House of Maskati: One Indian Family's Siamese Textile Legacy
•Lavishly illustrated, this is the first major work chronicling the biggest producers of block-printed cloth from India to Siam
•Chronicles a unique textile legacy, weaving together pan-Asian cultural threads and shifting patterns of trade over five generations and 160 years
House of Maskati chronicles a unique textile legacy, weaving together pan-Asian cultural threads and shifting patterns of trade over five generations and 160 years.

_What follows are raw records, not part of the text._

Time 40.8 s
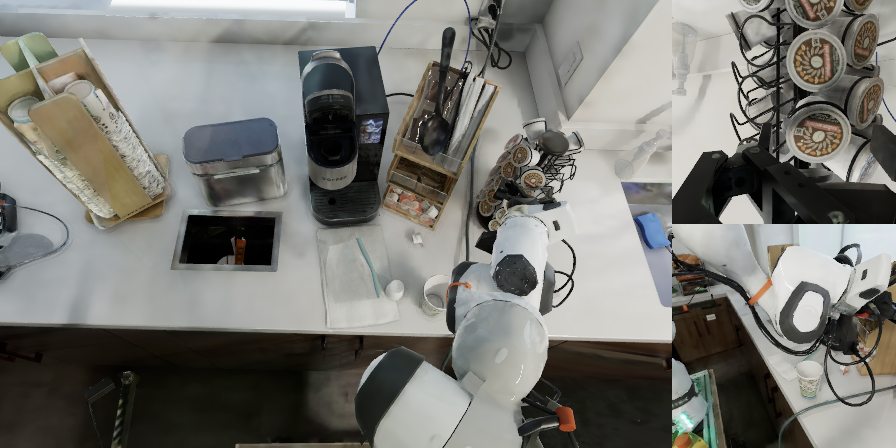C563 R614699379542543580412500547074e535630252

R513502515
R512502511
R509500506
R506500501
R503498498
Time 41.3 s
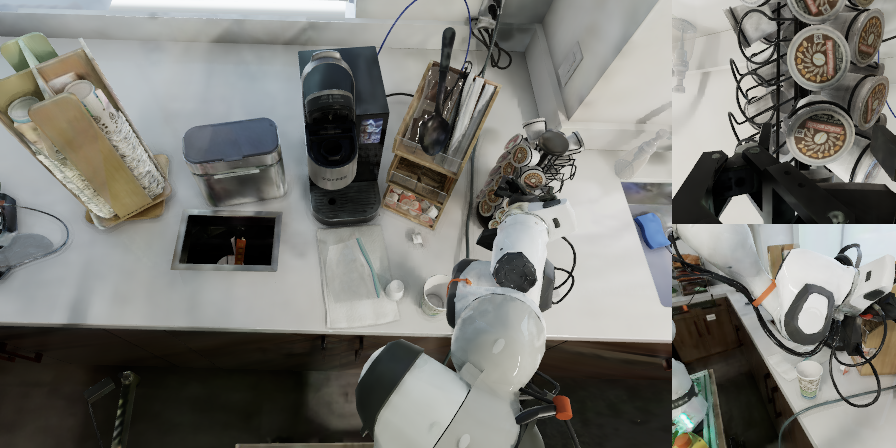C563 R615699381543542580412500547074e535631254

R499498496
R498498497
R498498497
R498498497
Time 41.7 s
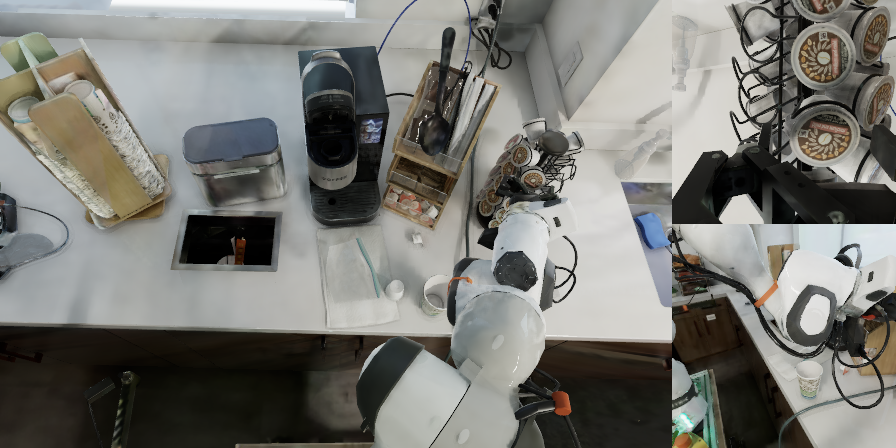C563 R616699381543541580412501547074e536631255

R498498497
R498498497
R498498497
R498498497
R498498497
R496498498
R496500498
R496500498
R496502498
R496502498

The story begins in 1856, when Abdul Tyeb Maskati started a small business exporting block-printed cloth from India to Siam (as Thailand was then known). Before long, the cloth was being made to order, with Indian block-makers carving intricate designs especially for the Siamese market. Known as saudagiri in India and pha lai in Siam, this unique art form blends South Asian and Southeast Asian artistry and design. As one of its first and biggest producers, the Maskati firm expanded from Siam to Singapore, Cambodia, and Burma, and the name 'Maskati' became synonymous in Southeast Asia with this type of block-printed cloth.

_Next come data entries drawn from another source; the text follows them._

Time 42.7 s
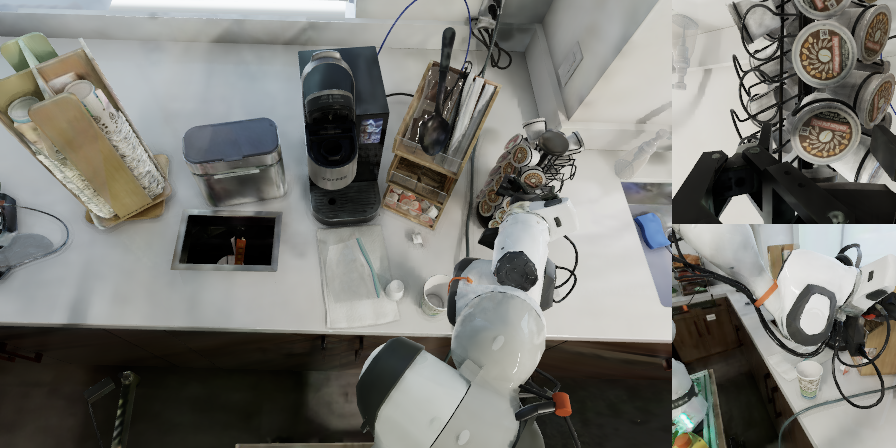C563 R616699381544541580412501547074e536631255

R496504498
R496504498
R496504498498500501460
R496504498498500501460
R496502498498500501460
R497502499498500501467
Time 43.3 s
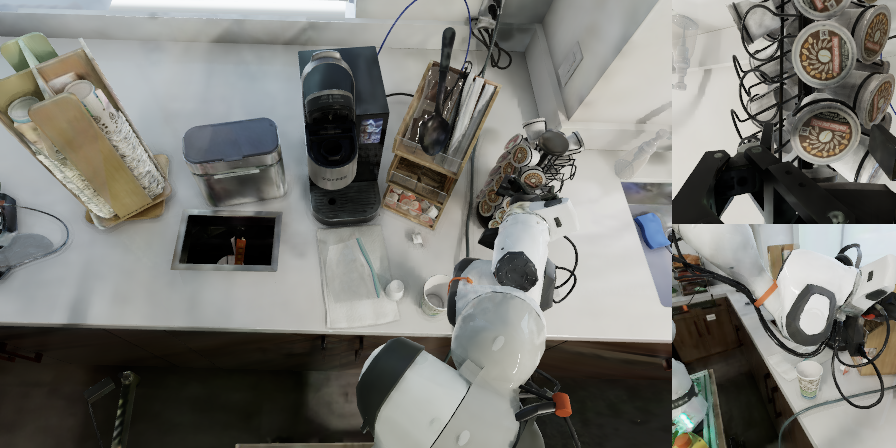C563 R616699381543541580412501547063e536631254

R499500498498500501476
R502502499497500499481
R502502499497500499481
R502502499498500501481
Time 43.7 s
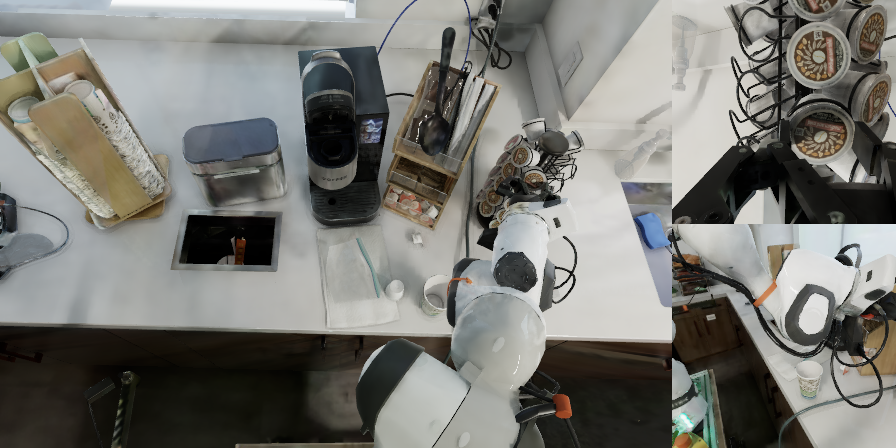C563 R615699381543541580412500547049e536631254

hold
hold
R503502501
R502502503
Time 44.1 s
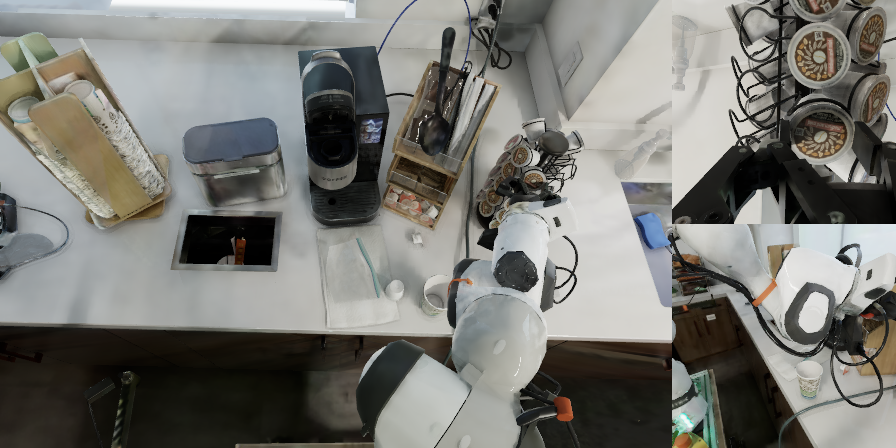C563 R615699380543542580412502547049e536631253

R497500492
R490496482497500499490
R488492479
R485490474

After consolidating his initial legacy, the descendants of Abdul Tyeb Maskati responded to diminishing opportunities in the pha lai market by diversifying their trade networks, products, and expertise. Under the leadership of his grandson, Abdultyeb Maskati (pictured on the cover), the family firm was transformed and extended its reach as far afield as Japan. Later still, after years of prudence under challenging political circumstances across the region, the business was transformed once more. Today, it continues with his great-great-grandsons at the helm and is run as two separate entities in India and Thailand - a geographical legacy of his initial idea to ship textiles from India to Siam 160 years ago.